See the page dedicated to LEONARDO Booster partition for a description of OpenMPI, which instead is installed for supporting CUDA.
Compiling
Intel-OneAPI-MPI
To install MPI applications using IntelMPI you have to load intel-oneapi-mpi module (use "modmap -m intel-oneapi-mpi" command to see the available versions).
The intel-oneapi-mpi module provides the following wrappers for classic Intel compilers and OneAPI ("x") compilers.
Compiler | Wrapper | Usage |
---|---|---|
icpc icpx | mpiicpc mpiicpc -cxx=icpx | Compile C++ source files with classic Intel Compile C++ source files with oneapi |
icc icx | mpiicc mpiicc -cc=iccx | Compile C source files with classic Intel Compile C source files with oneapi |
ifort ifx | mpiifort (Fortran90/77) mpiifort -fc=ifx | Compile FORTRAN source files with classic Intel Compile FORTRAN source files with oneapi |
e.g. Compiling Fortran code:
$ module load intel-oneapi-compilers/<VERSION> $ module load intel-oneapi-mpi/<version> $ mpiifort -o myexec myprog.f90 (uses the ifort compiler)
You can add all options available for the backend compiler (you can show it by "-show" flag, e.g. "mpicc -show"). In order to list them type the "man" command:
$ man mpiifort
Running
To run MPI applications there are two ways:
- using mpirun launcher
- using srun launcher
mpirun launcher
To use mpirun launcher on LEONARDO Data Centric partition, the intel-oneapi-mpi module needs to be loaded:
$ module load intel-onepi-mpi/<VERSION>
After loading the module, MPI applications can be directly launched as:
$ mpirun ./mpi_exec
or via salloc:
$ salloc -N 2 (allocate a job of 2 nodes) $ mpirun ./mpi_exec
or via sbatch:
$ sbatch -N 2 my_batch_script.sh (allocate a job of 2 nodes) $ cat my_batch_script.sh #!/bin/sh mpirun ./mpi_exec
srun launcher
MPI applications can also be launched directly with the SLURM launcher srun:
$ srun -N 2 ./mpi_exec
or via salloc:
$ salloc -N 2 (allocate a job of 2 nodes) $ srun ./mpi_exec
or via sbatch:
$ sbatch -N 2 my_batch_script.sh (allocate a job of 2 nodes) $ vi my_batch_script.sh #!/bin/sh srun -N 2 ./mpi_exec
Scientific libraries
Libraries listed in this section do not support CUDA (see LEONARDO Booster section for GPU-accelerated libraries).
Linear Algebra
- BLAS: openblas, intel-oneapi-mkl
- LAPACK: openblas, intel-oneapi-mkl
- SCALAPACK: netlib-scalapack, intel-oneapi-mkl
- SPARCE MATRICES : PetSc (multi-node), SuperLU-dist (multi-node)
PetSc and SuperLU-dist are GPU-accelerated libraries and are also listed in LEONARDO Booster dedicated page.
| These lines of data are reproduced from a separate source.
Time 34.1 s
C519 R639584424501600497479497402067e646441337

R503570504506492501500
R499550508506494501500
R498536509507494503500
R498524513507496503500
However, we report them here for the frequent use also in non-accelerated applications.
Fast Fourier Transform
- FFTW (single and multi-node)
Hardware locality
Each compute node in the DCGP partition is equipped with:
- 2 sockets, each containing one multi-core processor.
- 112 cores in total (56 cores per socket).
- 503 GiB of available RAM, divided into 8 NUMA nodes (4 per socket).
The multi-core processors are Intel Xeon Platinum 8480+ (3.80 GHz, Turbo enabled), featuring:
- 56 cores per processor, each with 2 MiB of L2 cache and 80 KiB of L1 cache.
- 105 MiB of L3 cache, shared across all cores.